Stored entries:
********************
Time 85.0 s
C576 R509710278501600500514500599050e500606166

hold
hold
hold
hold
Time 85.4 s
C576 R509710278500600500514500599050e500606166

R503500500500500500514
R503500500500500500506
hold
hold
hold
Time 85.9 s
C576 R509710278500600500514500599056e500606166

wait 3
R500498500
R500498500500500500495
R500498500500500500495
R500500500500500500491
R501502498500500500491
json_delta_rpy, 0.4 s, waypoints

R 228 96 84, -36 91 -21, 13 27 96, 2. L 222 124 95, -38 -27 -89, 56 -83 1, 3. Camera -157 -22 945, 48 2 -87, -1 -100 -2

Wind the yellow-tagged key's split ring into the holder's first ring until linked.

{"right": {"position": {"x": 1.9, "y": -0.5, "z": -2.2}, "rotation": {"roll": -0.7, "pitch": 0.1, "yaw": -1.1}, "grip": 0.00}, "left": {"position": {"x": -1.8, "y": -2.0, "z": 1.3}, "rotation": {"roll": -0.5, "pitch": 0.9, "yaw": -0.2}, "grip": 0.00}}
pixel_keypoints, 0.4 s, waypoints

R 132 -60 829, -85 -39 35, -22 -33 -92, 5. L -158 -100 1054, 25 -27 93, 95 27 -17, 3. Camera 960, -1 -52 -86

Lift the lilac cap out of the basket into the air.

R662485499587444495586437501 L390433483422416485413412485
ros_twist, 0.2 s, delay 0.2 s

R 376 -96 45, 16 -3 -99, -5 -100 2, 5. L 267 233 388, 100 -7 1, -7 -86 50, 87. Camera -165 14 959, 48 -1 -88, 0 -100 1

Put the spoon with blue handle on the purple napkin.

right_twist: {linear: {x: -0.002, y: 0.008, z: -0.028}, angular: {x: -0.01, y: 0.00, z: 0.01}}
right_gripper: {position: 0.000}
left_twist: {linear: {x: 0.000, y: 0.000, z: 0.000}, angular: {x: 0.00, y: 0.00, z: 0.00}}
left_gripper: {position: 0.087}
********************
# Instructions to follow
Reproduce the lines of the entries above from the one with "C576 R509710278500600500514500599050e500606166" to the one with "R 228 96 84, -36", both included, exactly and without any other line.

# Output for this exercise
C576 R509710278500600500514500599050e500606166

R503500500500500500514
R503500500500500500506
hold
hold
hold
Time 85.9 s
C576 R509710278500600500514500599056e500606166

wait 3
R500498500
R500498500500500500495
R500498500500500500495
R500500500500500500491
R501502498500500500491
json_delta_rpy, 0.4 s, waypoints

R 228 96 84, -36 91 -21, 13 27 96, 2. L 222 124 95, -38 -27 -89, 56 -83 1, 3. Camera -157 -22 945, 48 2 -87, -1 -100 -2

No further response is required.